The Ontario Municipal Board needs to be reined in: Cohn
Big land developers hire high-priced lawyers to pave the way for the paving of more farmland — and more monster homes.
TheStar.com
Nov. 17, 2016
Martin Regg Cohn
If at first you fail, reform, reform again.
For the third time since taking power, the Liberals are trying to rein in an all-powerful force that has resisted change for decades. They’d better act fast.
If not, the Ontario Municipal Board will continue to overrule and overpower the people and politicians in our municipalities, while thwarting the province’s best-laid plans.
And it will remain the favourite plaything of powerful land developers who know how to profit from its institutional bias. By hiring high-priced lawyers (a cost of doing business) big business profits from the OMB’s blind spots — which pave the way for the paving of yet more farmland, and the amassing of more monster homes.
How has this all-powerful, quasi-judicial body wreaked so much havoc for so long? For most Ontarians, it was simply out of sight and out of mind, an anachronism from another century.
Like the Senate — another outdated institution with the power to overrule elected politicians — the OMB offered lifetime sinecures (until the 1990s) for cronies appointed by the government of the day. It dates from the 19th century, when it was conceived to regulate the railways and oversee embryonic municipalities.
Today it is a uniquely powerful appeal body in North America, imposing its vision on grown-up cities such as Toronto and Ottawa. Its panellists — often operating as one-person decision makers — overturn municipal planning decisions, relitigate local rulings, ignore provincial directives, and make a mockery of common law principles of predictability.
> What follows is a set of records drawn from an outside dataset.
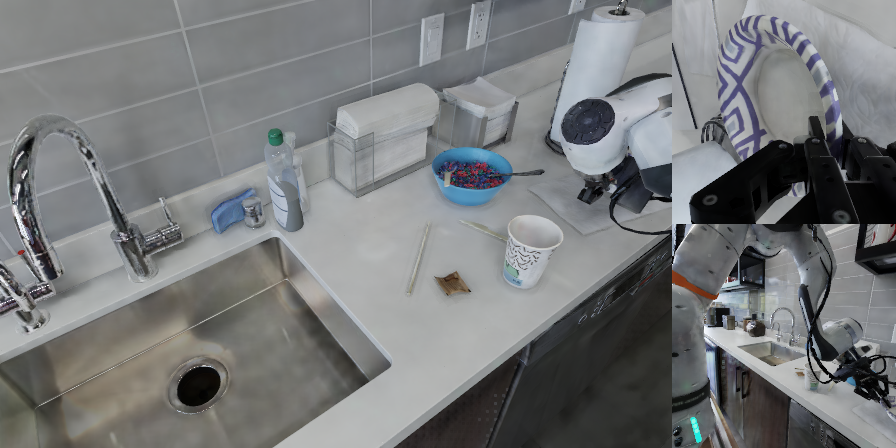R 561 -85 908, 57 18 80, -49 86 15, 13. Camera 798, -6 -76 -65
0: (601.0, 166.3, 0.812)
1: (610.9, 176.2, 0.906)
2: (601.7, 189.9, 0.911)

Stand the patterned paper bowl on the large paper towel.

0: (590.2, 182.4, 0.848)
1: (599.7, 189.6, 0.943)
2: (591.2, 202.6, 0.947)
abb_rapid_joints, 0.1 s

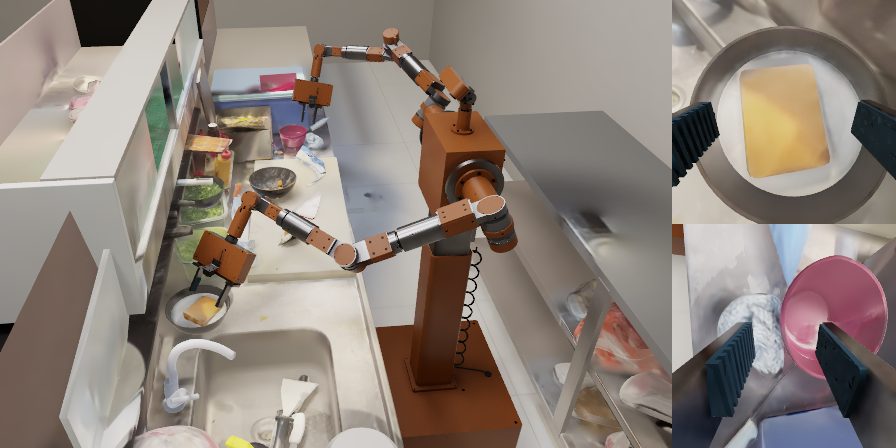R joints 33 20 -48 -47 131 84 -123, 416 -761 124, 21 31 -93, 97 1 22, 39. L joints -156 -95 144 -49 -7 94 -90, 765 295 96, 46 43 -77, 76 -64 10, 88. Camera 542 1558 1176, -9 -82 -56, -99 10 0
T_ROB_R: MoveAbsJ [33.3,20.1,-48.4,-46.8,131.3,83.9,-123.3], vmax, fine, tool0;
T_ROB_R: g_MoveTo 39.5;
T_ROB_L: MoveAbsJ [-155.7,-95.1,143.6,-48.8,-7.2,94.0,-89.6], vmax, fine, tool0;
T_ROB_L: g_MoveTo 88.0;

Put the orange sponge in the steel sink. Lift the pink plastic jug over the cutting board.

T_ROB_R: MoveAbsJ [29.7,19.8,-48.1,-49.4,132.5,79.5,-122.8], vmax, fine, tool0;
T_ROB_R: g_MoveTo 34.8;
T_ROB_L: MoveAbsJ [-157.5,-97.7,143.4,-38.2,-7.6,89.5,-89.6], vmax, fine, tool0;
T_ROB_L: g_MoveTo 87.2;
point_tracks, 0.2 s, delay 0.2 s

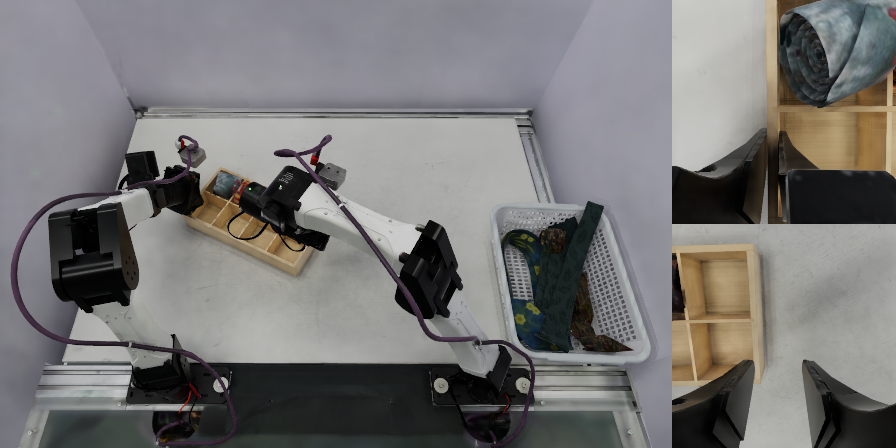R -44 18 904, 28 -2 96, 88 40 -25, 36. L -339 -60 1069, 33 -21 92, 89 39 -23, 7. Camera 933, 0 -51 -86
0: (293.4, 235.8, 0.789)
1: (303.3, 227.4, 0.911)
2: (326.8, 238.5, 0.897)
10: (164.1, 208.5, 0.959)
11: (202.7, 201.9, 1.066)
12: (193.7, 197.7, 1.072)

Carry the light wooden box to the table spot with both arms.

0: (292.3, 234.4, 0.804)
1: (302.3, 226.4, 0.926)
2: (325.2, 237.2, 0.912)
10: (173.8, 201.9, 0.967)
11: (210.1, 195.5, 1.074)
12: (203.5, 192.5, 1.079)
No wonder developers dote on the OMB. They know how to weaponize the system to outmuscle local neighbourhood groups that are easily out-lawyered, outspent and outmanoeuvred.
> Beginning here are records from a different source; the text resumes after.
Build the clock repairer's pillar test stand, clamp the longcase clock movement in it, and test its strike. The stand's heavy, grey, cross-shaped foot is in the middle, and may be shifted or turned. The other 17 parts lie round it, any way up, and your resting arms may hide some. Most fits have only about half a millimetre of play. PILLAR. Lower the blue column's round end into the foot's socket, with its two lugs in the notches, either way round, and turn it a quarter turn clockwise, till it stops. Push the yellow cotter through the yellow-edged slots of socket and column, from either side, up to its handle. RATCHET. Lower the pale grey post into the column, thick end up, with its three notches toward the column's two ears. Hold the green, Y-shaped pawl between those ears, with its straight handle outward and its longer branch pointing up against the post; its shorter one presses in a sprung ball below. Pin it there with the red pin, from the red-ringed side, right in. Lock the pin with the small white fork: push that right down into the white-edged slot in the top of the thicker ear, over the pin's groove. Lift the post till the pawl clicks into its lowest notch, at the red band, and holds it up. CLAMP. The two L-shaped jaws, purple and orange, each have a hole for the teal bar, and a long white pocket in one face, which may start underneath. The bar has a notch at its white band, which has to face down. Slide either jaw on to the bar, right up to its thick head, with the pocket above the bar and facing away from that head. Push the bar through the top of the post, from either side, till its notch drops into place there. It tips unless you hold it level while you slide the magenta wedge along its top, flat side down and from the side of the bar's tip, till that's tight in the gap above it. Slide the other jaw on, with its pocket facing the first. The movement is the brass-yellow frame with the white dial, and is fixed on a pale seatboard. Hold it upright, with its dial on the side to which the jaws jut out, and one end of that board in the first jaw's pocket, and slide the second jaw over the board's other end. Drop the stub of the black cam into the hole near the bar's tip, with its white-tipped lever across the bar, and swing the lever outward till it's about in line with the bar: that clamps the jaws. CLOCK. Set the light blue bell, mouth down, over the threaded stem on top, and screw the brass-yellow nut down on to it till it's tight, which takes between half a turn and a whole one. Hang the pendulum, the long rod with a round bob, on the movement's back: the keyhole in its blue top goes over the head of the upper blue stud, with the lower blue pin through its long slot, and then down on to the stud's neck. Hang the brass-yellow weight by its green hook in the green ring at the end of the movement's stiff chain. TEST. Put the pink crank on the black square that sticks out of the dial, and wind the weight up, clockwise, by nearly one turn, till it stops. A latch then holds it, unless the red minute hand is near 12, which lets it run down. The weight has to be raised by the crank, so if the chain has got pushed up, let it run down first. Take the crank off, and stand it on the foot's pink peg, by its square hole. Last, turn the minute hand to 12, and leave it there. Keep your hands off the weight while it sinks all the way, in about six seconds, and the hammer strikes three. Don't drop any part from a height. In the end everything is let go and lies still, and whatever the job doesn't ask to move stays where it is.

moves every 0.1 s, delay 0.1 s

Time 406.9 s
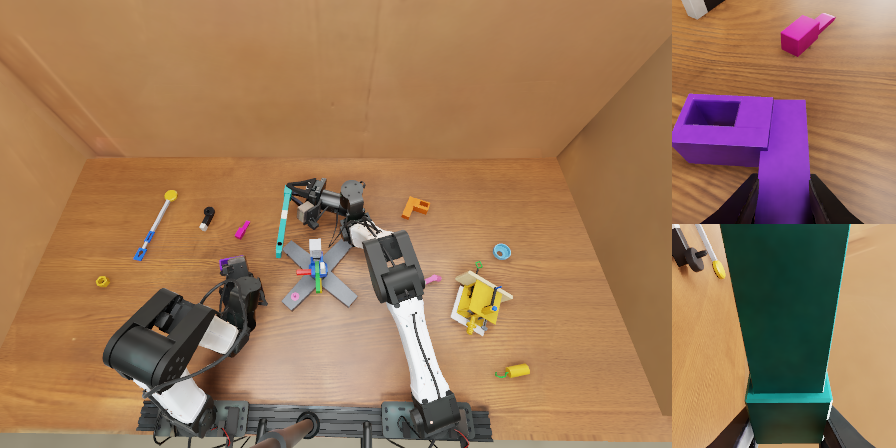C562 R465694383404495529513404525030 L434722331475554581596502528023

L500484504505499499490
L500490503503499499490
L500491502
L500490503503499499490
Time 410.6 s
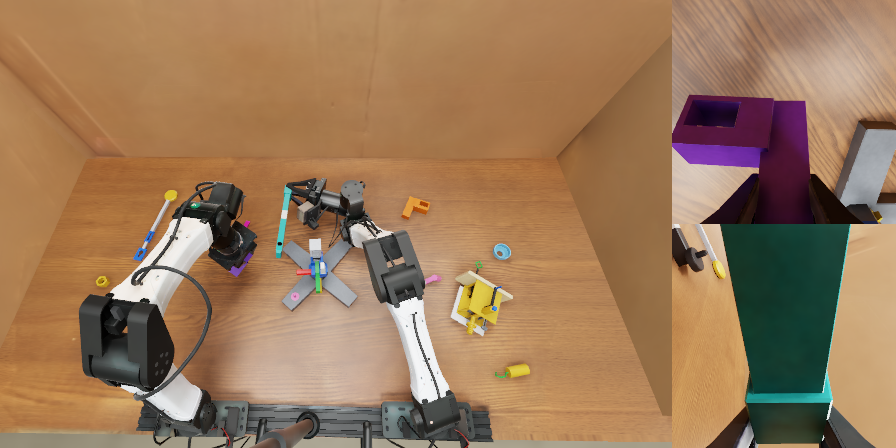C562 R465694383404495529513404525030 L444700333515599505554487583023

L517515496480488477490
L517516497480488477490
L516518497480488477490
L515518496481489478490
Kathleen Wynne should know. As a former minister of municipal affairs, she saw the OMB in action, up close. As premier, she presided over a half-hearted reform initiative in 2013, which built on procedural tinkering by the Liberals in 2006.
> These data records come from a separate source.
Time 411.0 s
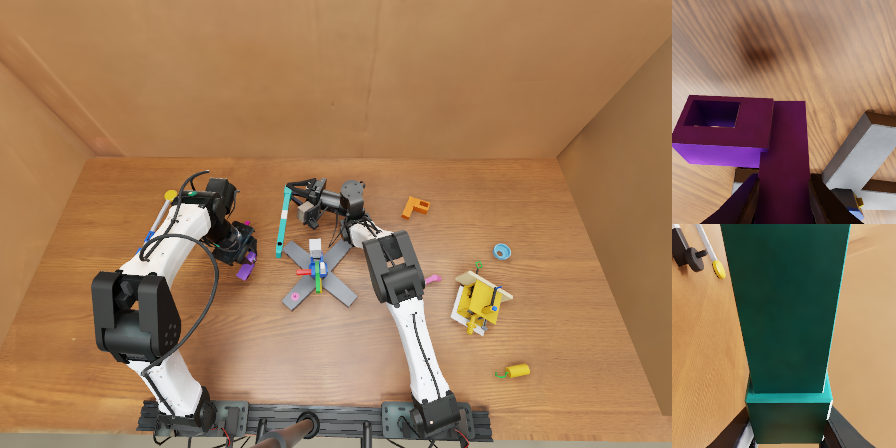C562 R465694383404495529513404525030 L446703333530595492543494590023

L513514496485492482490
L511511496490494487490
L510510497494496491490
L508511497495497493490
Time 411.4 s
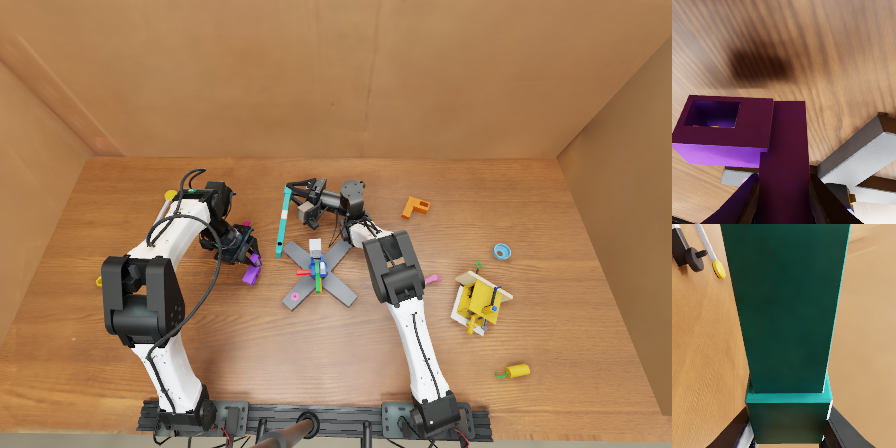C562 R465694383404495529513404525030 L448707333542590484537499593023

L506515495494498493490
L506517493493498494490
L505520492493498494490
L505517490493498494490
Now, her government has produced a new consultation paper that promises a more ambitious reset. Wynne briefed mayors from across the GTA and Hamilton area this week, and her Liberals will start fine-tuning these key themes later next month:
These are all good ideas, long overdue. Toronto’s chief planner has urged city council to support the reforms. Past calls for the OMB to cede responsibility to a specialized Toronto body have faded, so perhaps it’s time to get it right province-wide.
Ottawa Mayor Jim Watson, a former municipal affairs minister, argues that the much-maligned OMB has its merits: Every process is prone to appeal and this one is cheaper than going to court, litigating until one side runs out of money.
But the OMB’s rough justice needs to be smoothed out by making it dramatically more responsive, responsible and professional. It remains a Byzantine process that is overly adversarial, navigated by expensive experts, inaccessible and unaffordable. It coddles developers while circumventing community consultations.
The OMB also needs to reread the provincial rules that it is supposed to be applying. In a perversion of the process, it undermined the Growth Plan in Waterloo Region that was designed to curb sprawl, backing developers who appealed municipal plans to preserve prime farmland.
By overruling the province’s best-laid plans to promote intensification, the OMB has set itself up as a surrogate (and rogue) planning entity. An appeal board that doesn’t understand the need to rein in sprawl needs to be reined in itself — for the third and last time.